Après un regard à Wally pour l'encourager à relâcher son pouvoir, ce qu'il finit par faire, elle vient silencieusement s'asseoir près de nous. Même libérés, les soldats n'osent esquisser aucun mouvement, trop choqués par la menace de la pyrokinésiste. Nous nous serrons donc tous les trois sans faire de bruit, priant pour que les gardes à l'extérieur n'aient pas l'idée de faire le tour de leur convoi avant de repartir.

Prière exhaussée, nous sentons bientôt le moteur vrombir sous nous sans que personne ne nous ait repérés.

Quand nous démarrons, une partie de moi s'apaise en constant que nous sommes arrivés au bon moment.
Mais une autre se dit que nous aurions dû arriver plus tôt...
Enfin dans tout les cas, le principal sentiment que je ressens est la peur face à ce qui nous attend. Et mon cerveau bouillonnant s'en donne à cœur joie à imaginer toute sorte de scénario possible.

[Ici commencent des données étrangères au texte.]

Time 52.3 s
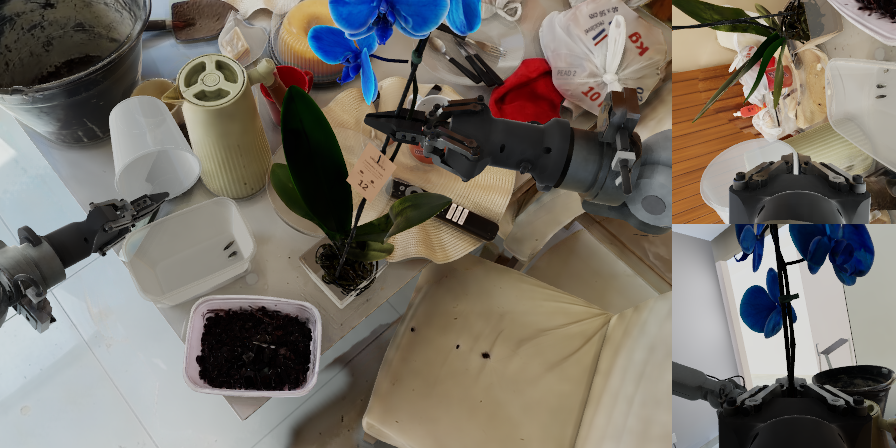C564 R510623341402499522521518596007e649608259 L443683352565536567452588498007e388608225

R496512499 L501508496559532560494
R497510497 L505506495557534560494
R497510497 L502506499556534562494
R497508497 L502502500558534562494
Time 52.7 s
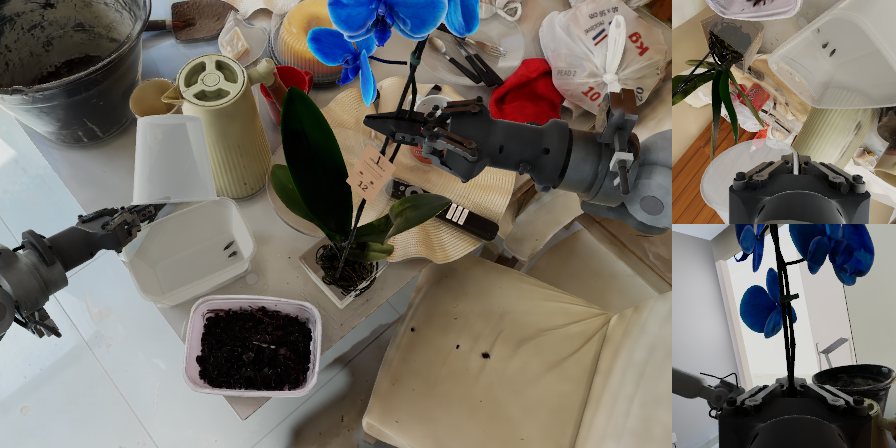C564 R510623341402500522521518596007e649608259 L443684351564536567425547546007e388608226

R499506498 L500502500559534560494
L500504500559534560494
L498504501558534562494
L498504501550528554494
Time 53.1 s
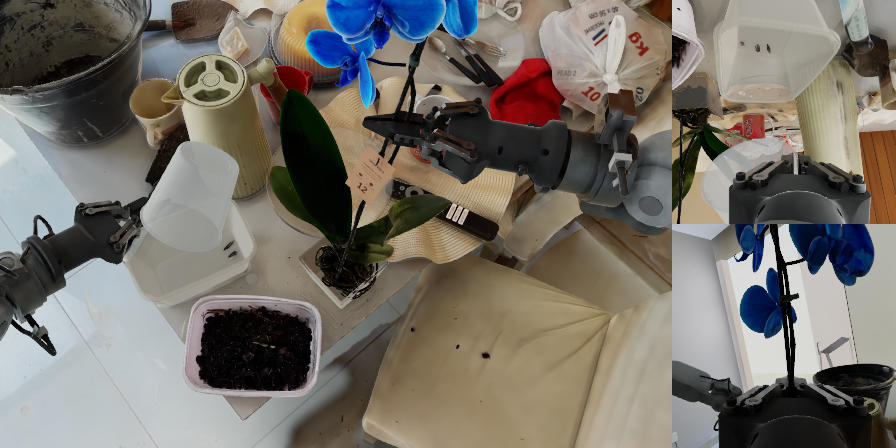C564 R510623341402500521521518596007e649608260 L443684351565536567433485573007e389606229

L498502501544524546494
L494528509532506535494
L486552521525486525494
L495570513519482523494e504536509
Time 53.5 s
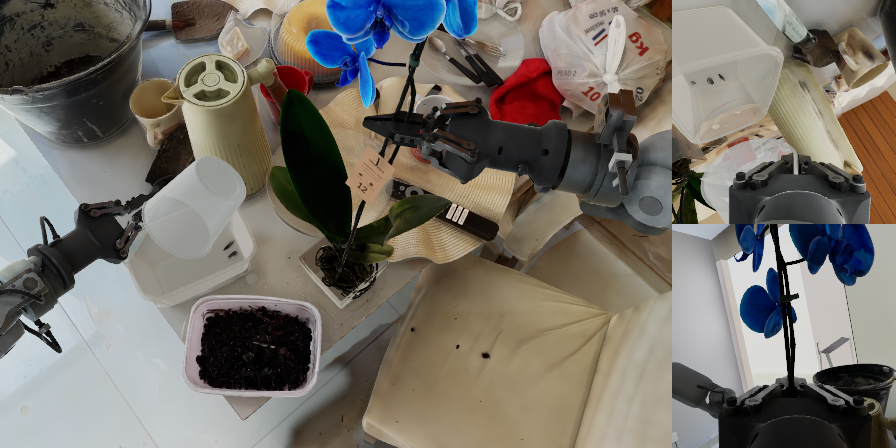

Mais un des pires, et malheureusement un des plus réaliste, met en jeu un élément qui me déplait au plus haut point.
Et si mon impression est bonne, je n'ai pas envie de faillir à mon rôle.

Un plan se met lentement en place dans ma tête. Oui, je vais devoir agir.
Si elle est du combat, hors de question que je la laisse encore nous échapper. Tout est à cause de moi, et il est temps que je paie.